Biomedical applications
Biomedical applications have a focus on another application for graphene-based composites recently because of their biocompatibility, their remarkable characteristics, and their easy functioning. Functionalized graphene sheet’s range of potential applications starts from delivering the drug and multimodal imaging for exploiting graphene’s electrical characteristics towards the production of biosensing devices.

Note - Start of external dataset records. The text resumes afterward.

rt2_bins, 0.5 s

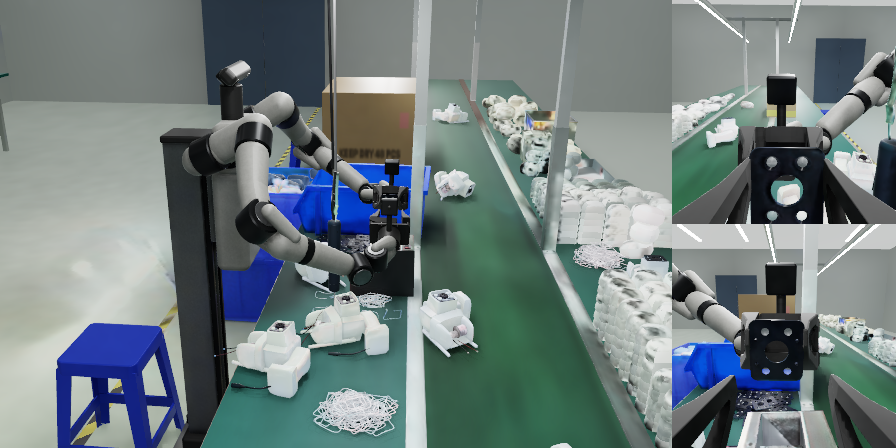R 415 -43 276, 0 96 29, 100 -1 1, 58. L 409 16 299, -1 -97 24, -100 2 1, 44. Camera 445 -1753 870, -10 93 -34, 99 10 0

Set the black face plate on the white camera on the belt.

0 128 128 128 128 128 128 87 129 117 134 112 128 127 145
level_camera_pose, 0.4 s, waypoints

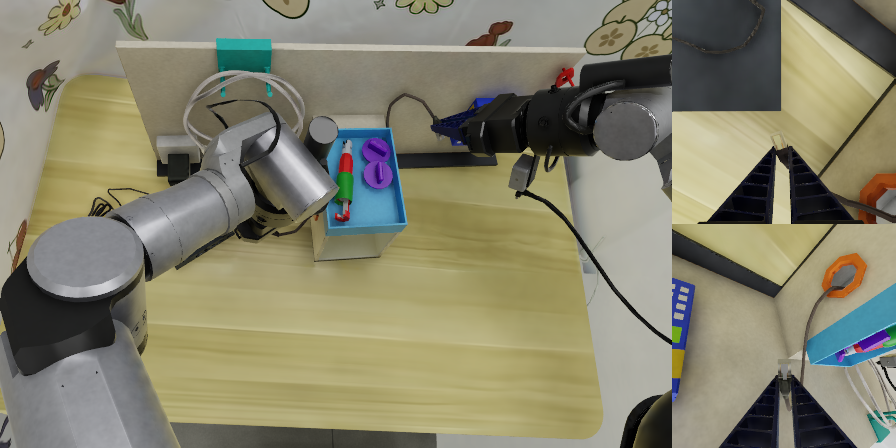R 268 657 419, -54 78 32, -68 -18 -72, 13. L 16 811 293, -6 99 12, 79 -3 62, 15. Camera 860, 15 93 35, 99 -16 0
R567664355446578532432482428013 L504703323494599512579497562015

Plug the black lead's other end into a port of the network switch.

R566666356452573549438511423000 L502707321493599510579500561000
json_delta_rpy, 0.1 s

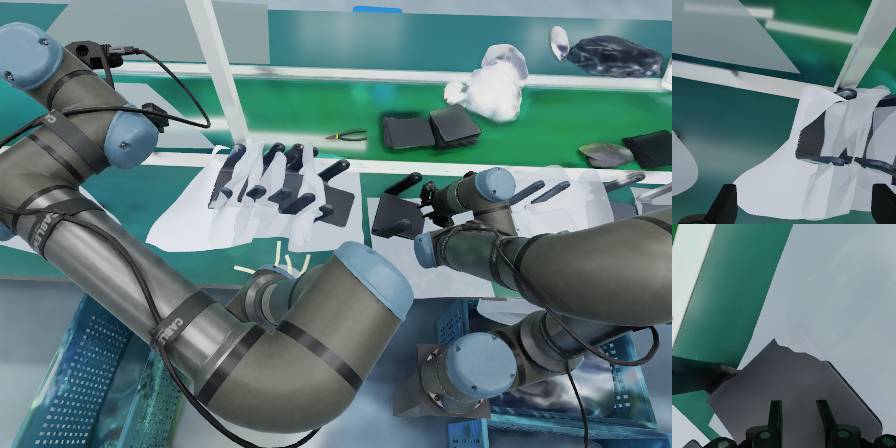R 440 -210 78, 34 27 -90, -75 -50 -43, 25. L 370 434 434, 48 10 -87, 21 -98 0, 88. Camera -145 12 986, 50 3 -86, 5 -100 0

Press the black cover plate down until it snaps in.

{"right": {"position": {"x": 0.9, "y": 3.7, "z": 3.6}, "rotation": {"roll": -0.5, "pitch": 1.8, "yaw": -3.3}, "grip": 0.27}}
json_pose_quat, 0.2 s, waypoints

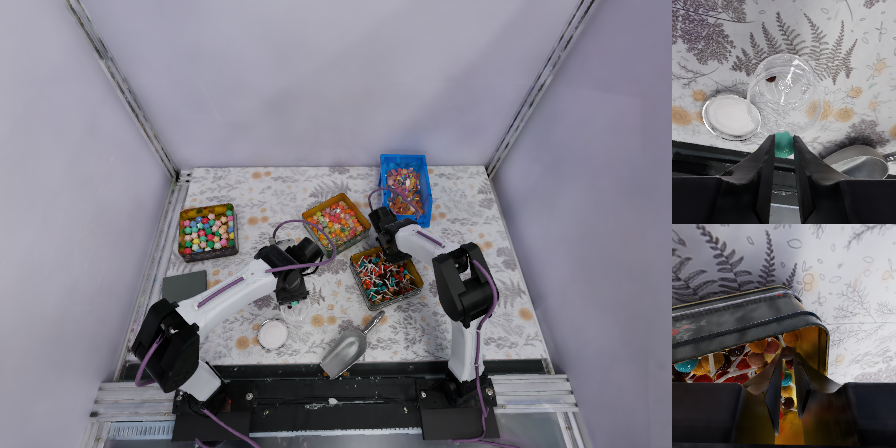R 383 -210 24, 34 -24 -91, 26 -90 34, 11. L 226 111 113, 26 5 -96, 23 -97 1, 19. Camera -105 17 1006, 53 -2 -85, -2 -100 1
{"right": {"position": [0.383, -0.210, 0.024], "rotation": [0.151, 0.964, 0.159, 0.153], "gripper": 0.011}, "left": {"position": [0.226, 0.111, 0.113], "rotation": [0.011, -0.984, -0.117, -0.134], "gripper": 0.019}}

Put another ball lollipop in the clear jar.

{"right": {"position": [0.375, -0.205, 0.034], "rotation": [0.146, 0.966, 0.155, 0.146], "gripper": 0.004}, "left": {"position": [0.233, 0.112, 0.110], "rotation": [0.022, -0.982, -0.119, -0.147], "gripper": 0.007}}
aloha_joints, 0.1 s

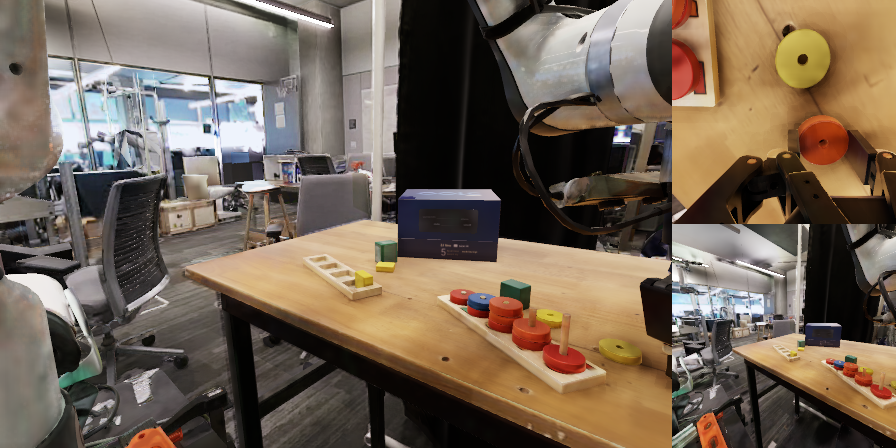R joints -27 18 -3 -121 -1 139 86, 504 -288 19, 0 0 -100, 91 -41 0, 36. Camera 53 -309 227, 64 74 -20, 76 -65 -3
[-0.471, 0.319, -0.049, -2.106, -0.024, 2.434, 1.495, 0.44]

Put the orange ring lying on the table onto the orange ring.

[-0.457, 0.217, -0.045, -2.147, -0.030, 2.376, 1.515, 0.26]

For example, RGO-filled glucose oxidase (GOx) biocomposite film was made by Chen and co-workers and they showed extremely high selectivity, reproducibility, and extremely good stability. Remarkable catalytic activity was especially displayed by the developed biosensor towards glucose, therefore opening up new options in the formation of biofuel cells and cheap (cost-effective) biosensors. There also have been investigations on other biodegradable and biocompatible polymer composites and RGO sheets and graphene oxide’s incorporation into polylactide, polyethylene glycol, and chitosan.
Composite chitosan films
Solution mixing is used to prepare graphene and chitosan’s composite films. According to the results of cell adhesion, L929 cells adhered to the composite films and developed on the pure chitosan films, demonstrating that good biocompatibility is possessed by the graphene/chitosan composites. The facile solution casting method was used to make RGO/PVA composite films with a nacre-like bricks-and-mortar microstructure and prepare a hybrid building block of PVA-coated graphene oxide sheets and post-reduction treatment followed it. HUVECs (human umbilical vein endothelial cells) were used to study composite film’s biocompatibility.
Cell growth
The growth of the cell can be supported by the PVA/RGO films as they are appropriate for it. On RGO/PVA films, the number of HUVECs’ cells was nearly similar to the number of cells on the TCPS (tissue culture polystyrene) plates when this attempt was made. There was no cytotoxicity and as compared to the HUVECs seeding efficiency on common TCPS plates, it was higher on the PVA/RGO films. When the excellent electrical conductivity combines with the excellent mechanical characteristics, their biocompatible characteristic turns these films into candidates for applications in biotechnology, for instance, electroactive substrates/scaffolds for biosensors, cell culture, drug delivery, and tissue engineering.
Conclusion
Graphene being the allotrope of carbon is used in various forms and one of those is in the form of polymer. The properties that graphene polymers exhibit are highly authentic and make them reliable for the applications that they then perform. All the researches that have been carried out in this regard prove the authenticity of these polymers which moves them a step ahead towards better working outcomes and benefits.